A floor plan with a legend explaining the numbers of 31 individual rooms drawn on the plan.

Page 2 of the Offizieller Katalog der Deutsch-Kolonialen Jagdausstellung from 1903 contained a floor plan of the exhibition with a legend listing all 31 rooms and exhibitors.

This strategy to combine a hunting exhibition with a colonial exhibition continued throughout the whole Karlsruhe presentation, as can be seen from this plan. The rooms displayed animal skulls, horns, and skins, alongside hunting equipment, charts of the territories under German colonial rule, oil paintings, and crafted colonial products. This display scheme echoed, on the one hand, the colonial practices of simultaneously collecting cultural and natural objects. On the other hand, the exhibitionary strategy of reconfiguring different types of colonial objects was a means to convey an image of imperial pursuit that simultaneously included economic, scientific, and cultural objects to display the potential for colonial appropriation. Two rooms were indeed explicitly dedicated to science. The ‘scientific section’, organised by the Zoological Museum in Berlin, showed objects from German colonies, among them zebra skins and antelope horns.4 The aim of this section was “deepening the knowledge about animals in the colonies” by displaying the “typical forms” of the different territories.5 Correlating different types of objects and collections was a way to bridge disciplinary borders and a visual strategy to present an image of the colonies “as multifaceted as possible”, as the catalogue explained.6 What the Karlsruhe Exhibition can thus show us today is how hunting, selling, collecting, displaying, classifying, and researching big game animals were all part of the colonial appropriation of the territory.

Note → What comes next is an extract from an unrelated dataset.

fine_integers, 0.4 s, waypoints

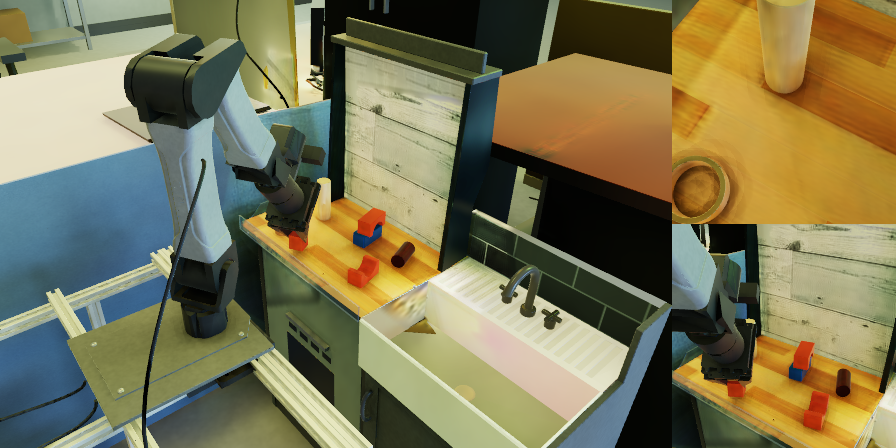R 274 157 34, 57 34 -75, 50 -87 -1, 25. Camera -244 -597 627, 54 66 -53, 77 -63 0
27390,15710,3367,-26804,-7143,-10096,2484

  1. The Deutsche Kolonialgesellschaft aggregated the former initiatives of the Deutscher Kolonialverein, founded in 1882 in Frankfurt, and the Gesellschaft für Deutsche Kolonisation, founded in 1884 by colonial criminal and ideologist Carl Peters (1856-1918) to secure the colonial rule of what was German East Africa. (The colonised territory of ‘German East Africa’ comprised today’s Tanzania, Burundi, Rwanda as well as some parts of Mozambique.)
  2. “Raum 4: Eisengräber”. In Offizieller Katalog der Deutsch-Kolonialen Jagdausstellung. 2nd ed., Karlsruhe: G. Braunschen Hofbuchdruckerei, 1903: 61.
  3. German original: “ein möglichst stimmungsvolles Bild”. T. Rehbock. “Vorwort”. In Offizieller Katalog der Deutsch-Kolonialen Jagdausstellung, 1903: 11.
  4. “Raum 2 b und c: Zoologisches Museum, Berlin”. In Offizieller Katalog der Deutsch-Kolonialen Jagdausstellung, 1903: 55.
  5. German original: “die Kenntnis der Tierwelt unserer Kolonien zu vertiefen” Rehbock, 1903: 11.
  6. German original: “um das Gesamtbild der Ausstellung möglichst vielseitig zu gestalten”. Ibid.: 11.